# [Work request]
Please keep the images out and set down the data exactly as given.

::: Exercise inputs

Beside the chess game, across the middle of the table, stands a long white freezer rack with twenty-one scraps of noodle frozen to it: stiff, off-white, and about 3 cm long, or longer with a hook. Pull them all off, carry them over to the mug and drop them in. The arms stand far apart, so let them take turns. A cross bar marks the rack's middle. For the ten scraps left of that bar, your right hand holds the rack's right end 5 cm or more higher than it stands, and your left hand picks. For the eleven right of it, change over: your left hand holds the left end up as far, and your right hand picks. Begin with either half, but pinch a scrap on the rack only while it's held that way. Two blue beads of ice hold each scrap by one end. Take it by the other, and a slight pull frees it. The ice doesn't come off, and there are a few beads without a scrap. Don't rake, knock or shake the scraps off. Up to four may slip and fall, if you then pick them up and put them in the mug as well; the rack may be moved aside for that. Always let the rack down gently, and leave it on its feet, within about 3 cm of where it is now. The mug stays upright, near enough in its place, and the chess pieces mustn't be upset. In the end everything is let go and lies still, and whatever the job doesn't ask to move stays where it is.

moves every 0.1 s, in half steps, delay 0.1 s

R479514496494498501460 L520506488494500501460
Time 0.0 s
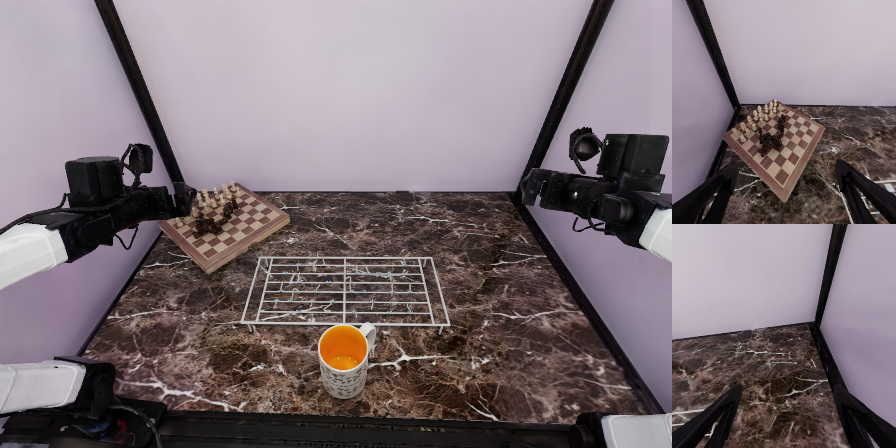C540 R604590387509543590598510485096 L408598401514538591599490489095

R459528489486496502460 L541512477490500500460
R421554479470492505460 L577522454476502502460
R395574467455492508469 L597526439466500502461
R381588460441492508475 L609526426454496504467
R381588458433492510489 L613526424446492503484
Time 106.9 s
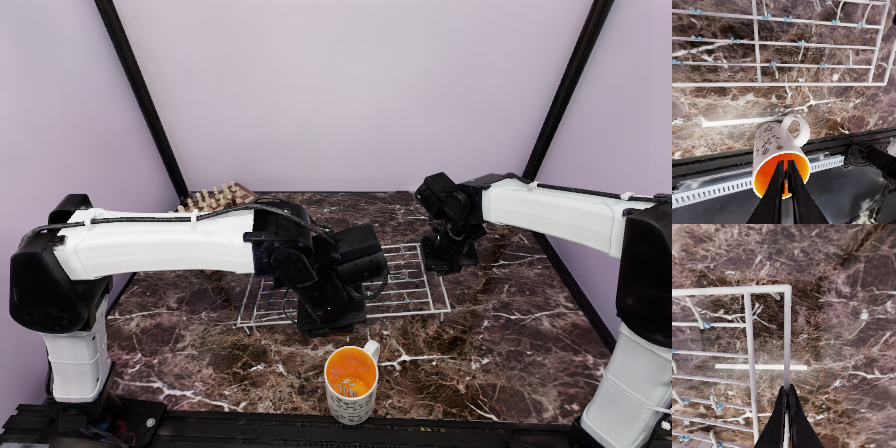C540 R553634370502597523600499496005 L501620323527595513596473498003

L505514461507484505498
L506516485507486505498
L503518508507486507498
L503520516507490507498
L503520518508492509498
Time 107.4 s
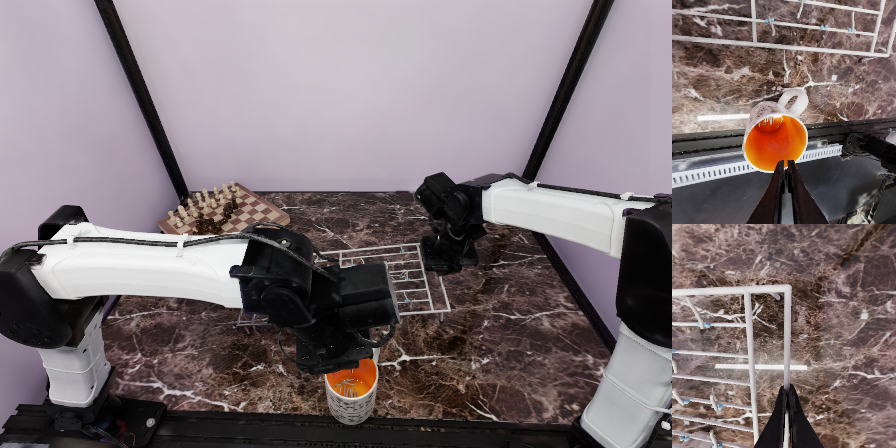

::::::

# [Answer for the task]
Beside the chess game, across the middle of the table, stands a long white freezer rack with twenty-one scraps of noodle frozen to it: stiff, off-white, and about 3 cm long, or longer with a hook. Pull them all off, carry them over to the mug and drop them in. The arms stand far apart, so let them take turns. A cross bar marks the rack's middle. For the ten scraps left of that bar, your right hand holds the rack's right end 5 cm or more higher than it stands, and your left hand picks. For the eleven right of it, change over: your left hand holds the left end up as far, and your right hand picks. Begin with either half, but pinch a scrap on the rack only while it's held that way. Two blue beads of ice hold each scrap by one end. Take it by the other, and a slight pull frees it. The ice doesn't come off, and there are a few beads without a scrap. Don't rake, knock or shake the scraps off. Up to four may slip and fall, if you then pick them up and put them in the mug as well; the rack may be moved aside for that. Always let the rack down gently, and leave it on its feet, within about 3 cm of where it is now. The mug stays upright, near enough in its place, and the chess pieces mustn't be upset. In the end everything is let go and lies still, and whatever the job doesn't ask to move stays where it is.

moves every 0.1 s, in half steps, delay 0.1 s

R479514496494498501460 L520506488494500501460
Time 0.0 s
C540 R604590387509543590598510485096 L408598401514538591599490489095

R459528489486496502460 L541512477490500500460
R421554479470492505460 L577522454476502502460
R395574467455492508469 L597526439466500502461
R381588460441492508475 L609526426454496504467
R381588458433492510489 L613526424446492503484
Time 106.9 s
C540 R553634370502597523600499496005 L501620323527595513596473498003

L505514461507484505498
L506516485507486505498
L503518508507486507498
L503520516507490507498
L503520518508492509498
Time 107.4 s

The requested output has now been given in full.